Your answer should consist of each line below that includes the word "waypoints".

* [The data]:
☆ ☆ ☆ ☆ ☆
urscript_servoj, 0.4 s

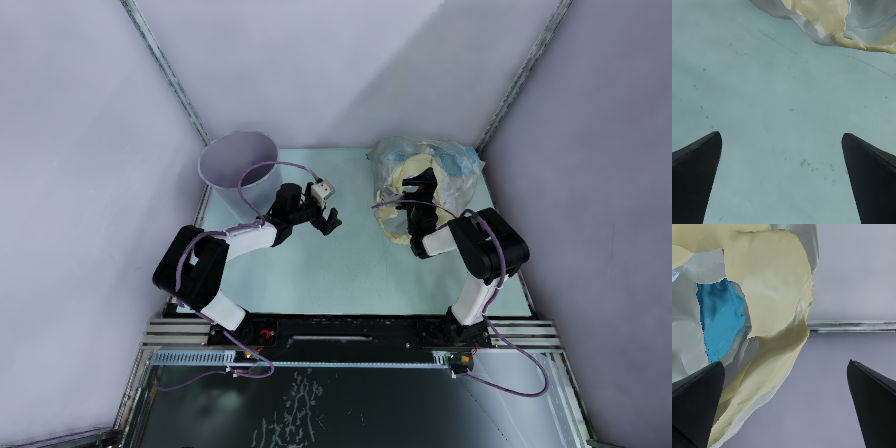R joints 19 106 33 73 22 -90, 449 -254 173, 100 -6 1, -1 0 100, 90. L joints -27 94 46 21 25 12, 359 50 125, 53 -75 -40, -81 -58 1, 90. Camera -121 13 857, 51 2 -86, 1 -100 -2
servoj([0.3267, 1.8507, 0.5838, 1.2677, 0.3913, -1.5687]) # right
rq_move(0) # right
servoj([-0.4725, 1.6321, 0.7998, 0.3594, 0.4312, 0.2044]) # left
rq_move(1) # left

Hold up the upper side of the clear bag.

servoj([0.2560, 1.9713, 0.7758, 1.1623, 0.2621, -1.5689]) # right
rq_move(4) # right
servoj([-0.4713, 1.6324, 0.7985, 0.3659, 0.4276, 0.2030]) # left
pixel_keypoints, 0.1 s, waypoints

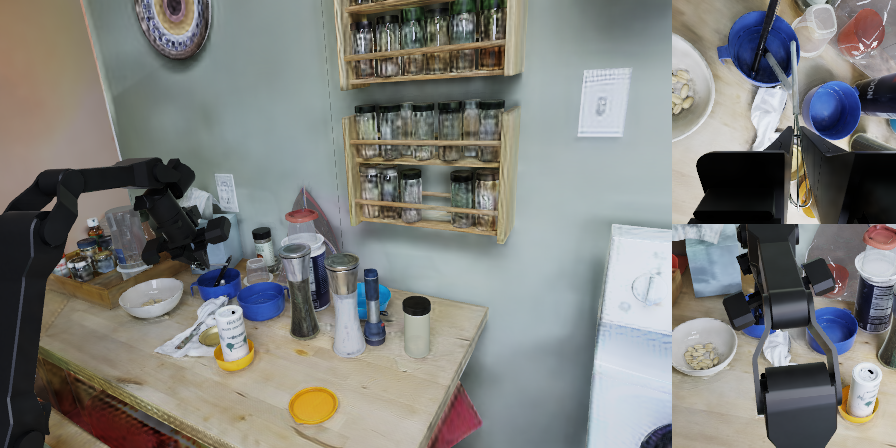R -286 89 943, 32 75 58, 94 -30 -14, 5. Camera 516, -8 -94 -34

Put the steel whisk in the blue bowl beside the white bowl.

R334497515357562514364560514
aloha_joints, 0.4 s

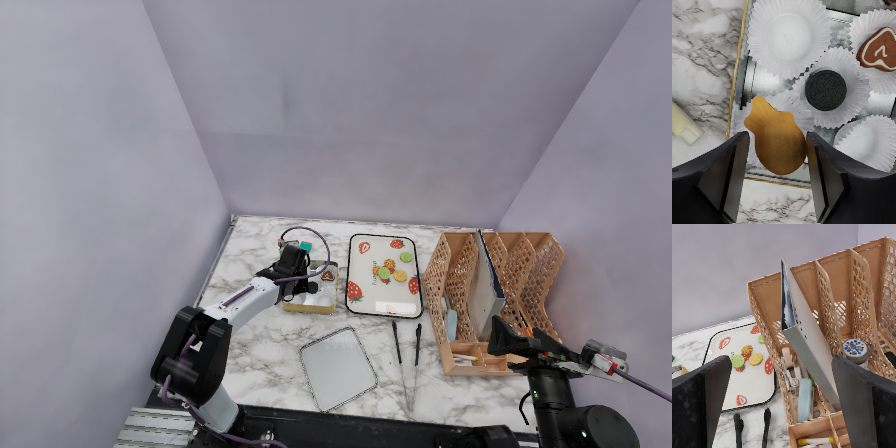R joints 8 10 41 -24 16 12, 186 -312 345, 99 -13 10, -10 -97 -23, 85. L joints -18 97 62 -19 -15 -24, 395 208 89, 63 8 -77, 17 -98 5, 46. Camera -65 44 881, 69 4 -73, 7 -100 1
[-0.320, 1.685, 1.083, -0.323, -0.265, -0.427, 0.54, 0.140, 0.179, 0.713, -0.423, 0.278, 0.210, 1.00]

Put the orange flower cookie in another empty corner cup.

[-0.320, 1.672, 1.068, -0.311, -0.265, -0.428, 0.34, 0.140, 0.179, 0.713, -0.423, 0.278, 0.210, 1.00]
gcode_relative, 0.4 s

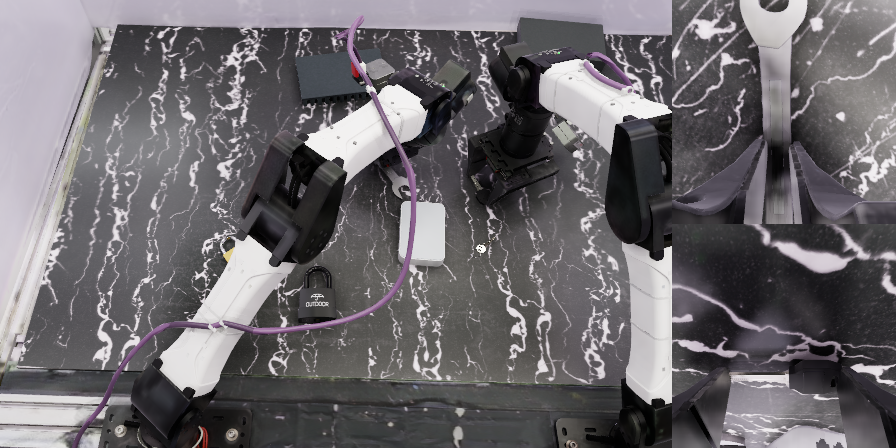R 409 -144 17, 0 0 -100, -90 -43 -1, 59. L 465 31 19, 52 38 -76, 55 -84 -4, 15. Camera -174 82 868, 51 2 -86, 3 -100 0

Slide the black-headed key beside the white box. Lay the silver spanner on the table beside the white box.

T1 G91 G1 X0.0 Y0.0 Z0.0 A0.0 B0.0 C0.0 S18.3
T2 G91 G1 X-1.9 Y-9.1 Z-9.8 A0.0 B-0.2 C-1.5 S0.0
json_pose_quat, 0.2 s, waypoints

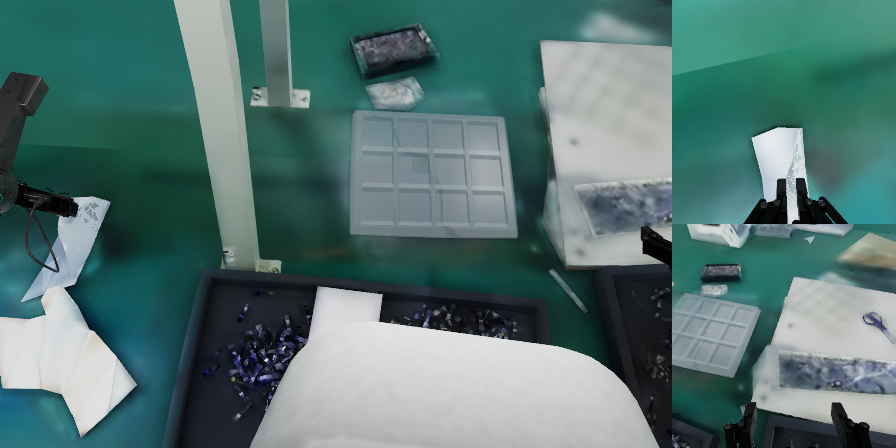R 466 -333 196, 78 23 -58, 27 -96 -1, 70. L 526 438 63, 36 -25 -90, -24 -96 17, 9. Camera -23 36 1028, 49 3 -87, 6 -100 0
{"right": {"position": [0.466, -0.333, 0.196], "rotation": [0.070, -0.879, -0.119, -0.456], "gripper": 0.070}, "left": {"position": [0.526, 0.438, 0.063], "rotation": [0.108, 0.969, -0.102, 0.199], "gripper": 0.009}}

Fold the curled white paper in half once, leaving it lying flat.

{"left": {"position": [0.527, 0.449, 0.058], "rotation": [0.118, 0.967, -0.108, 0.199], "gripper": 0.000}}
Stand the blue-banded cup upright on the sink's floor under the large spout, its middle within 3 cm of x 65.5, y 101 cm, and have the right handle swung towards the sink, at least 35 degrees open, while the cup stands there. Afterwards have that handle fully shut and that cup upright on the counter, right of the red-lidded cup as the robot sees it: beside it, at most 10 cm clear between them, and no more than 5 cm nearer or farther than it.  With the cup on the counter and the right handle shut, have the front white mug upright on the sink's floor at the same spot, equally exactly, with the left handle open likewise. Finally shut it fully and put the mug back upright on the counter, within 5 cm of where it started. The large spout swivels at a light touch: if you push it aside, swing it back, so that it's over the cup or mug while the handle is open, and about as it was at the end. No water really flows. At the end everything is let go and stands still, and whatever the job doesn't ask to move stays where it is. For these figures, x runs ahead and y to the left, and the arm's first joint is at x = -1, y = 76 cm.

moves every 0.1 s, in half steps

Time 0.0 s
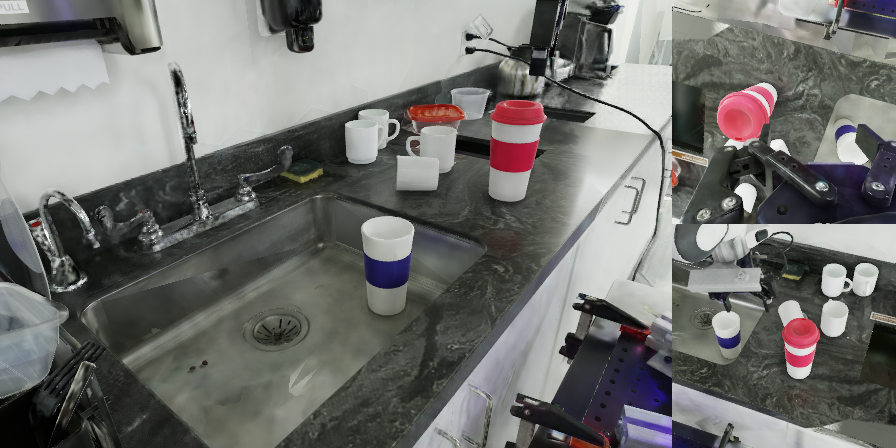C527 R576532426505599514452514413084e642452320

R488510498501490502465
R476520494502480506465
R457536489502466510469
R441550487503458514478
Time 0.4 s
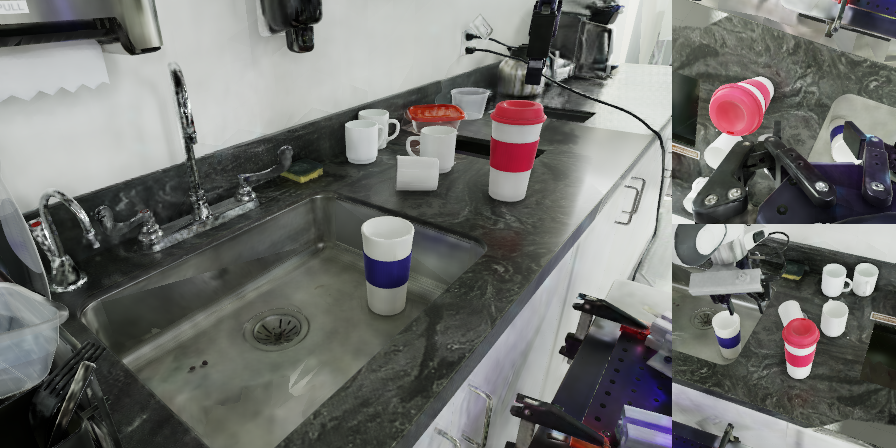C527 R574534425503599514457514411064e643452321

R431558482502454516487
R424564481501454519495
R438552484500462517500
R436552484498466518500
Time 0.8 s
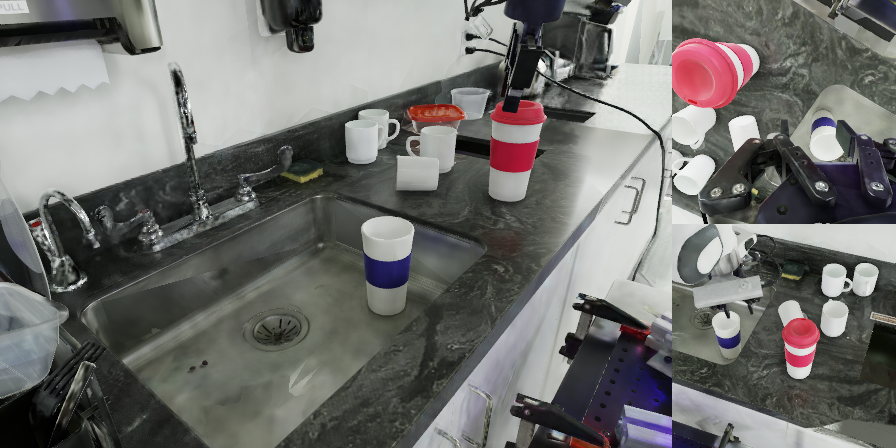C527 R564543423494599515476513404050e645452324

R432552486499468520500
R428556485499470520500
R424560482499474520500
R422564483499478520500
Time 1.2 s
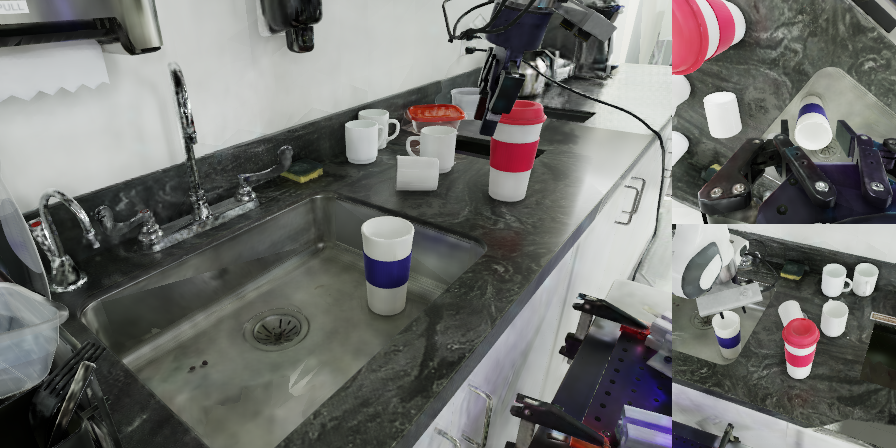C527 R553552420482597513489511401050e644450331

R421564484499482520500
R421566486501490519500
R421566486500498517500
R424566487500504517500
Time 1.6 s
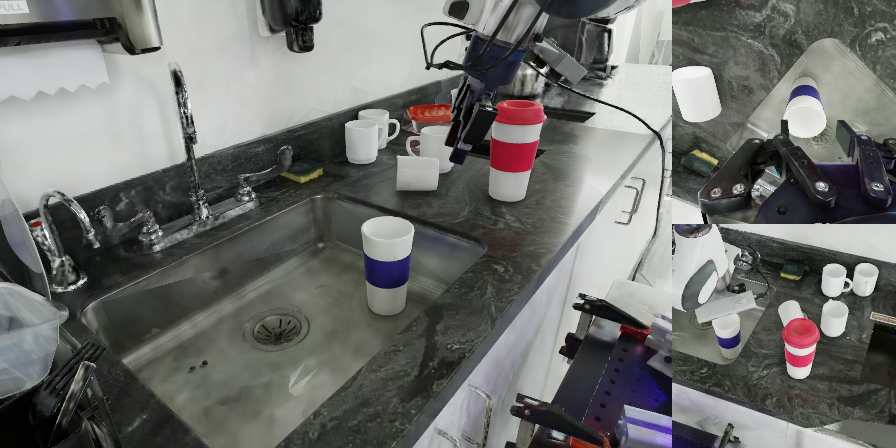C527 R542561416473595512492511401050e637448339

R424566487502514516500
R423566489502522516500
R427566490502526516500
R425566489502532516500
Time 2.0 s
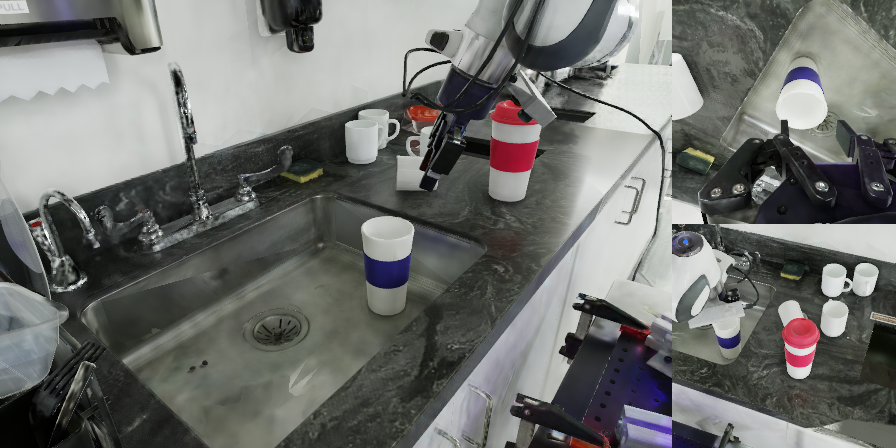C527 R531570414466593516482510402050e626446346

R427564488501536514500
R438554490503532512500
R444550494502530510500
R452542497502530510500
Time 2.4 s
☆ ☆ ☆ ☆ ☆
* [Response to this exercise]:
pixel_keypoints, 0.1 s, waypoints
json_pose_quat, 0.2 s, waypoints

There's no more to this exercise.